- 多分これから続く毎日
翌々日からバカップル一日目が始まった。
朝、今日で榛名くんと目が合えば、にんまりと笑われた。そして腕を掴まれ、教室から拉致換金される。私はどうやらパチンコ屋の景品だったらしいといういつもの冗談はさて置いて。
「勝った」
「知ってる」
のを君は知ってるハズだろ。そして確か昨日はARCってところに負けたんでしょ。と、指摘はしない。私はそんな野暮な人間ではない。私は野暮な人間ではなく、むしろ日暮な人間……つまりその日暮らしな、計画性のない人間なので、もしかしたら野原で暮らすことになる将来も無いことは無いのかもしれない。
それにしても、人気の無い廊下まで連れてきてマイダーリンはなんの用なのだろう。
多分、確認行為なのだろうけど。わざわざする必要なんてあるのだろうか。
「つーか、あのさ、あん時はああ言ったけどよ」
「うん?」
「お前、ホントにいいわけ?」
「今更何言ってんの?」
本当は嫌だよ。なんて今更言えるような鬼畜ではないのである。つまりその質問は無意味だよ、榛名くん。
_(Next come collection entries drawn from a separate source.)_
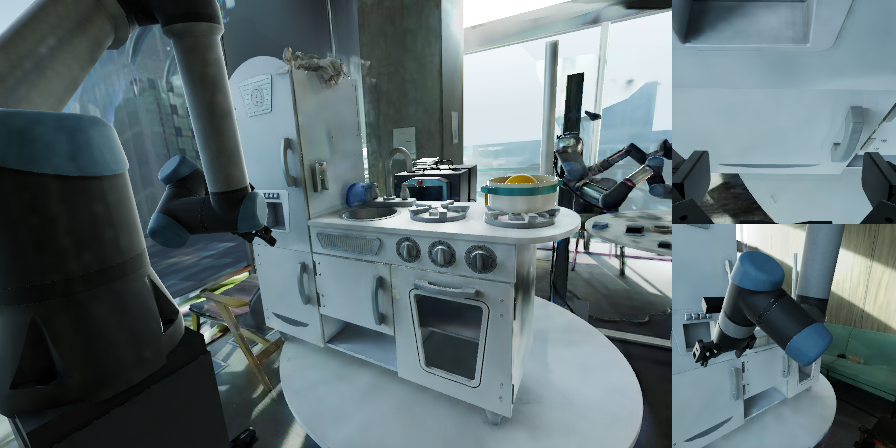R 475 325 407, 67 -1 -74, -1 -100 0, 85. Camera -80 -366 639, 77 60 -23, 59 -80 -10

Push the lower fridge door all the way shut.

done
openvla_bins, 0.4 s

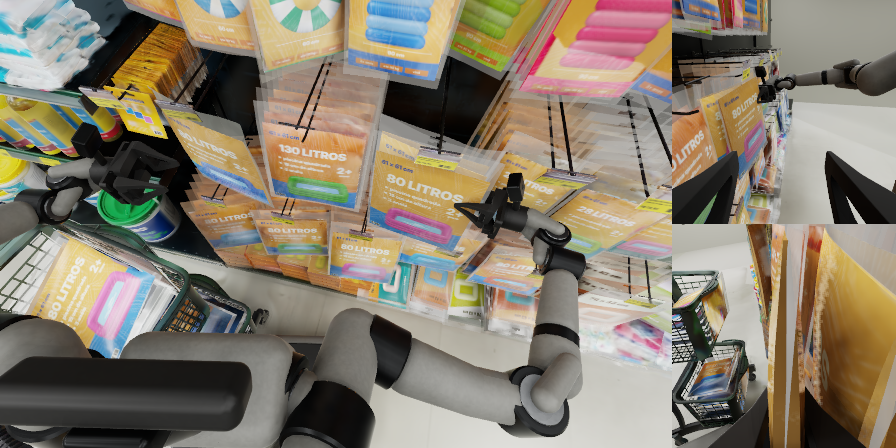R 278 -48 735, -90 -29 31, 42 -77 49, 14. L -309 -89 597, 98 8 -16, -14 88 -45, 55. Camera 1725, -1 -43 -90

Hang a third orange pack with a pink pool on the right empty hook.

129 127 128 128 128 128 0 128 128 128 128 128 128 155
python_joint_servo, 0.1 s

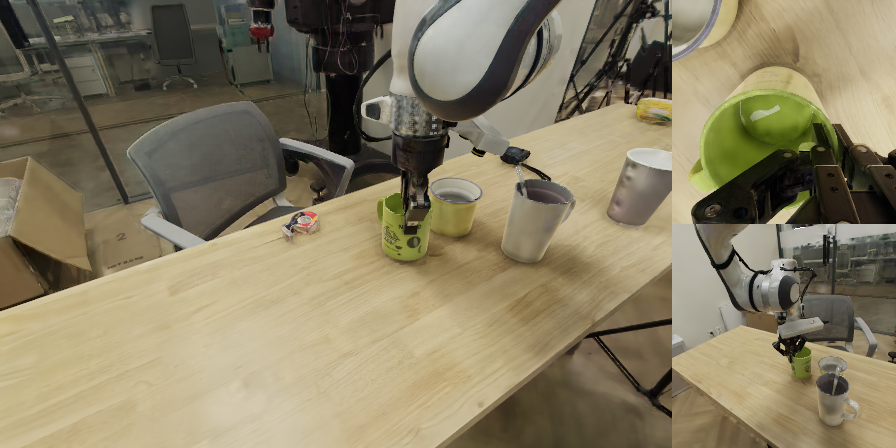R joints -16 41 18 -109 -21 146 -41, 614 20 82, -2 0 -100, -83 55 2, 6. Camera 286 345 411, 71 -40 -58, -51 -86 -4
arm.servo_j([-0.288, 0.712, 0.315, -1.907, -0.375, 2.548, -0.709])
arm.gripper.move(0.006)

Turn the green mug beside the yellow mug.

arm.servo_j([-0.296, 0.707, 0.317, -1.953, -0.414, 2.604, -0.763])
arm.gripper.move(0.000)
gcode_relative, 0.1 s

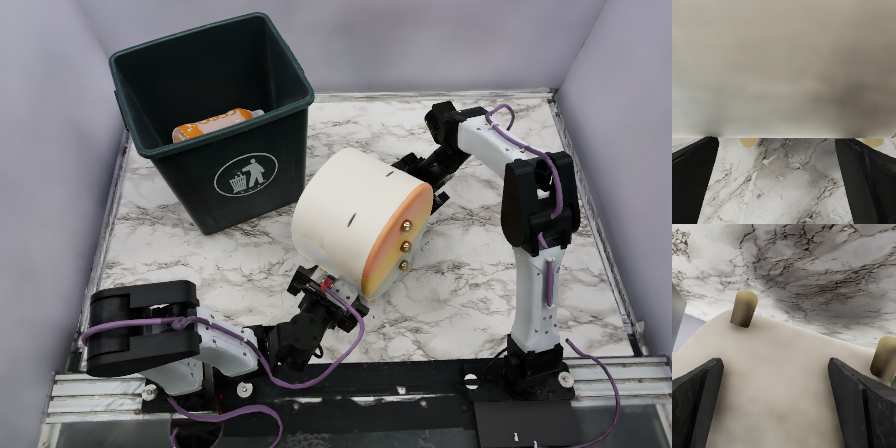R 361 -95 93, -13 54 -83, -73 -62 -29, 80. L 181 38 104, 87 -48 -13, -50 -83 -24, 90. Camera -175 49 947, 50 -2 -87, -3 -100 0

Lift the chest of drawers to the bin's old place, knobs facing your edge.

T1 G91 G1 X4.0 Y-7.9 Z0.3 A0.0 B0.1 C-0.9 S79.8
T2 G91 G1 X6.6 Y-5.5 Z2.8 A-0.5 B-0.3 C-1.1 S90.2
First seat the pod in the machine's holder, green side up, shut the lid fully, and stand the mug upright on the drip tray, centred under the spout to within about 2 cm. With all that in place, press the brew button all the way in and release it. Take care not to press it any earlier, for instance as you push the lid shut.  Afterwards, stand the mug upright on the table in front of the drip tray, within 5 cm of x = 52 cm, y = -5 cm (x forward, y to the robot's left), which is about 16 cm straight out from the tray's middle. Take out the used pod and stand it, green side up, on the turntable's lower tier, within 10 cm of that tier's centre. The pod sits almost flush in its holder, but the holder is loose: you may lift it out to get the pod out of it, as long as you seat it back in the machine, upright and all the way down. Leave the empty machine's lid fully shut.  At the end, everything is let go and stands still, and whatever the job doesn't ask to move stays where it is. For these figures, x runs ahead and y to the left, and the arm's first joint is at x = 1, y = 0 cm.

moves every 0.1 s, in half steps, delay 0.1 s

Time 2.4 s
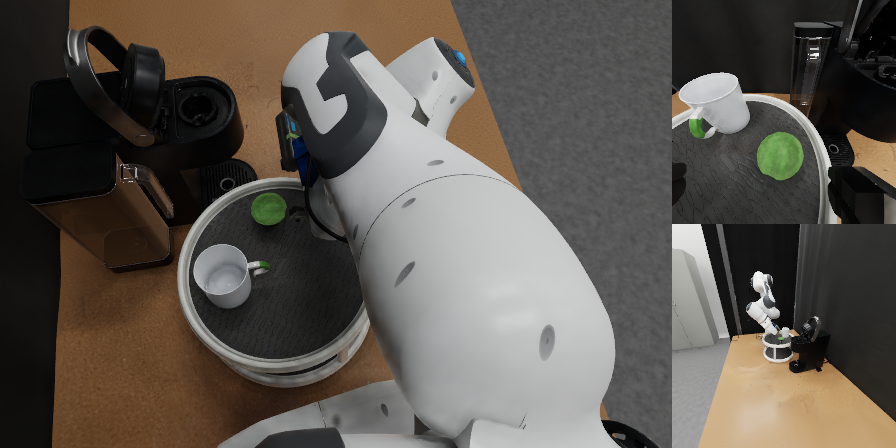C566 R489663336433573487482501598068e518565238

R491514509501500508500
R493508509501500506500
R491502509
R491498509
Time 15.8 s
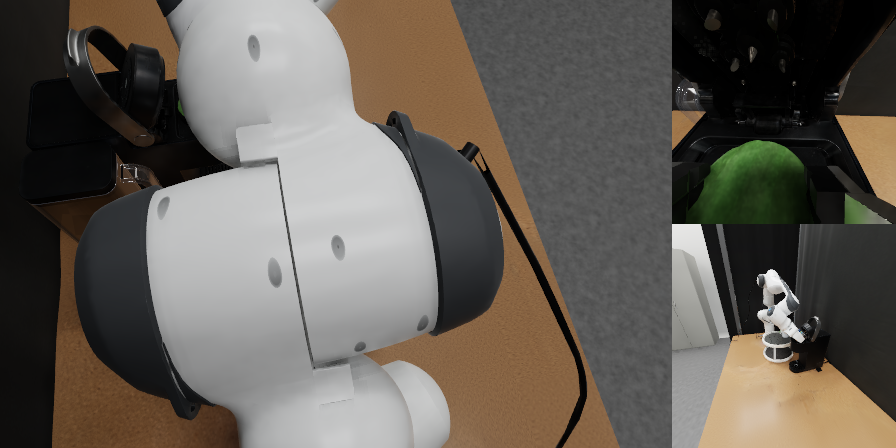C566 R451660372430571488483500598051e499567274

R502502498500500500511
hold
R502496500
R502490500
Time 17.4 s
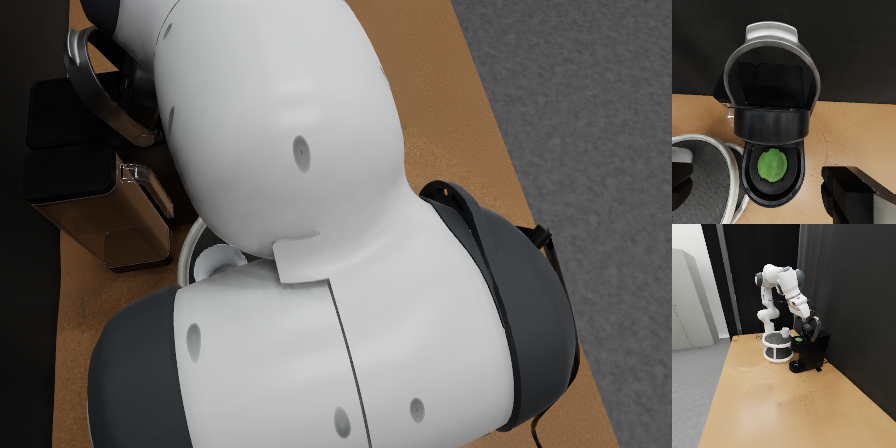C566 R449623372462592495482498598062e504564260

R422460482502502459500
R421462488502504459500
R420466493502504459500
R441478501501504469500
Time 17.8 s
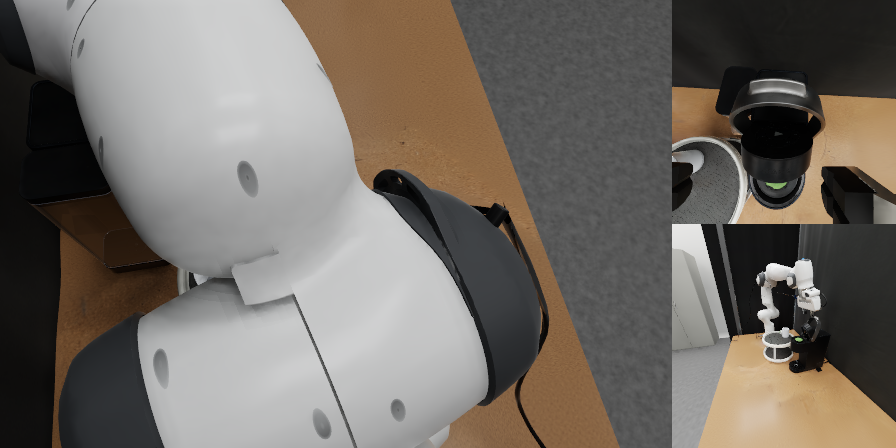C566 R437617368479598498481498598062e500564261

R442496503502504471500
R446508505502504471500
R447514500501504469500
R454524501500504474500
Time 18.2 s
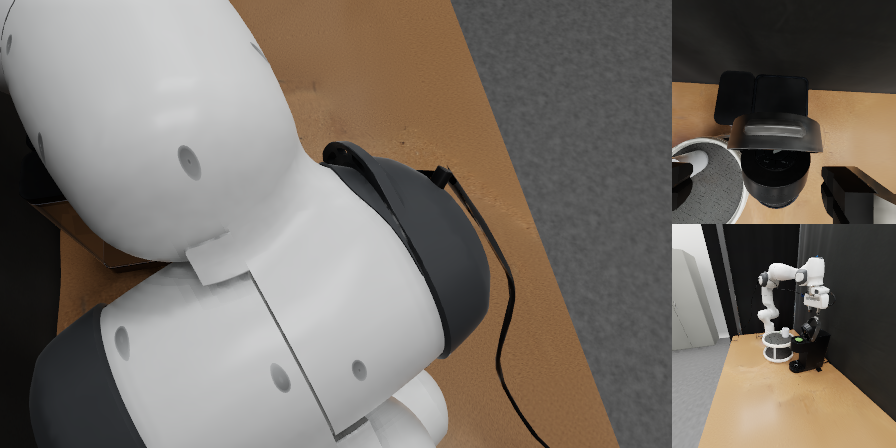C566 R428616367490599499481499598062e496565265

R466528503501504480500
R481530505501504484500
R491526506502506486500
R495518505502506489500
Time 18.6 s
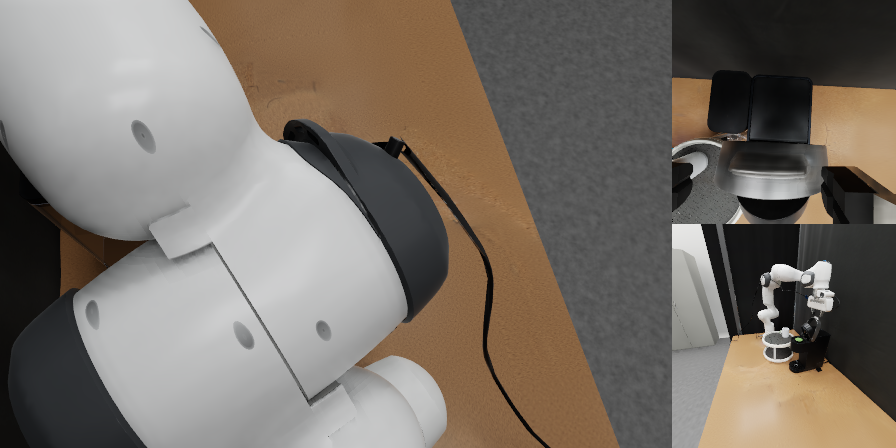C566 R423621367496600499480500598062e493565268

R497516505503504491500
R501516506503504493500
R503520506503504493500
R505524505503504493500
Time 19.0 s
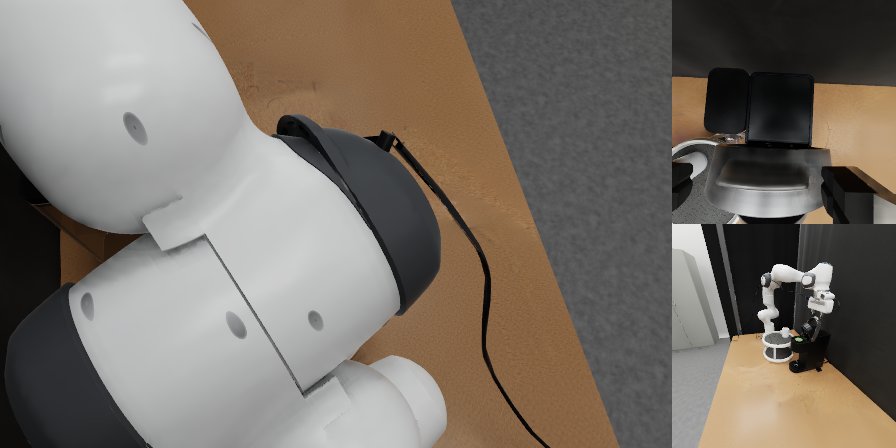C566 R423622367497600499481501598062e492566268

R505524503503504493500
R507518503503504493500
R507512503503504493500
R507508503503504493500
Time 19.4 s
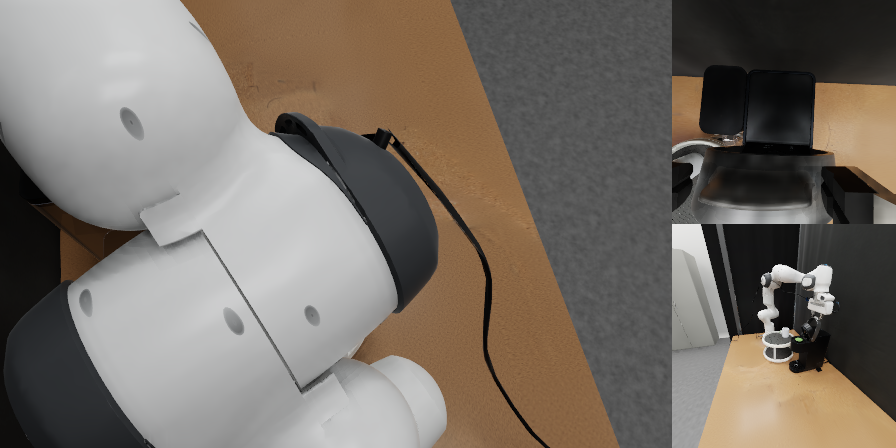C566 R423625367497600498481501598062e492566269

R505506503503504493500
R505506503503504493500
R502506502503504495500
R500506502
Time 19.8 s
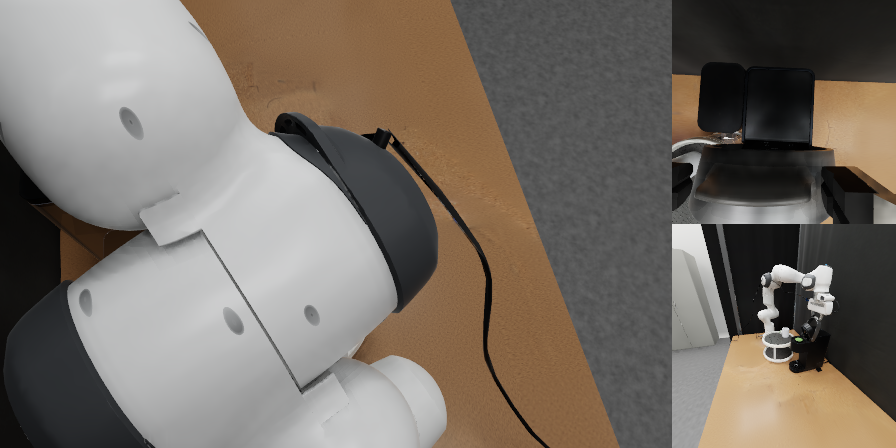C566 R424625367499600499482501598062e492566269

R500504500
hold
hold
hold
朝練の後に顔を洗ったのか、榛名くんの顔はさっぱりと小綺麗で、なんとなく私はその顔に手を伸ばした。触れる前に手を掴まれた。警戒心というやつなのだろうか。榛名くん、警戒心強そうだし。
「なんだよ」
「榛名くんって猫みたいだね」
「はあ?」
よく観察して気が付いたのだが、榛名くんは弟より、どちらかといえばミー太に似ている。ミー太はいつも顔を綺麗にしてるし、警戒心が強い。しかもオレサマで、威圧感が凄くて、ボールで遊ぶのが大好きで。
あ、本当にそっくりだ。
「榛名くんはミー太だね」
「話が全くわかんねーンだけど」
「よし、今日から私は榛名くんのことをミー太と呼ぶことにするよ」
問答無用である。返事がなんであろうと私は榛名くんをミー太と呼ぶことに決めた。ミー太となら付き合ってもいいと思った。というのは冗談だけど、ミー太と呼べるのなら愛着がわく気がした。
「は?み……?は?」
「さて、ミー太。そろそろ教室に戻らないとホームルームが始まるよ。行こう」
「待てって、みーたってなんだよ」
「ミー太。私はあなたの彼女だから特別な名前で呼びたいの」
半分嘘。ということは半分は本当なのであった。
教室に向かって歩き出した私の腕を榛名くんが掴んで止める。振り向いて、訂正。
私が止まったことによって緩んだ彼の手に、指に、私の指を絡めて再度繋ぎ直す。
「恋人ならこうだよ。ミー太」
「野村、だから」
「私はちか子。ミー子って呼んでくれても構わないけど」
うちの可愛い猫だと思えば、仲良く出来ると思ったし、好きになれるかも知れない。
一昨日の試合の榛名くんは確かに格好良かったし、彼の彼女だというのはステータスにもなる。
それから、単純な話をしよう。私は、例えば私が榛名くんをフって、榛名くんが別の子を好きになってその子のモノになるのがなんとなく嫌になってしまったのだ。榛名くんの好きな子は私にしておきたかった。恋愛じゃないけど、独占欲。何故だかはわからないけれど。
ポケットから携帯を取り出してチラリと見てみれば、ホームルーム開始まで二分を切っていたので、私は榛名くんの手を引いて早足で歩き出した。
遅れて行って、皆に見せつけるのも有りかもしれないけれど、昨日学校をサボった私が遅刻というのは避けたかった。
「あー、お前さ」
「なに?」
「そういうキャラだったっけ?」
「返品は不可だからね」
訳『今更付き合わないってのは無し』というわけである。返品なんてしねーケド。と榛名くんは言ったが、わかったもんじゃない。理想との差異がなければそんなセリフは出てこないハズなのだから。
それにしても、少し傷付いてしまった、というのは、なんだかマズい傾向な気がする。何が美味しくないのかはわからないけれど、美味しいところがない感じだ。
「ね、ミー太」
「……なれねーなソレ。なんだよ?」
「なんでもない」
繋いだ手が今更照れ臭くなったから、離していい?なんて、逆に恥ずかしい為、言えるわけもなく、私は少しだけ勝手に手を緩めた。途端に強く握り返されて、今のところは愛されてるなあって。
愛されなくなるのが不安なら、大人しくしてればいいことくらいわかっている癖に、私は器用ではあっても大雑把だから丁寧な贔屓が出来なくて困る。
とりあえず家に帰ったら落ち着く為にも孝介に電話して自慢してやろう。
アイツは絶対に彼女なんていないだろうから。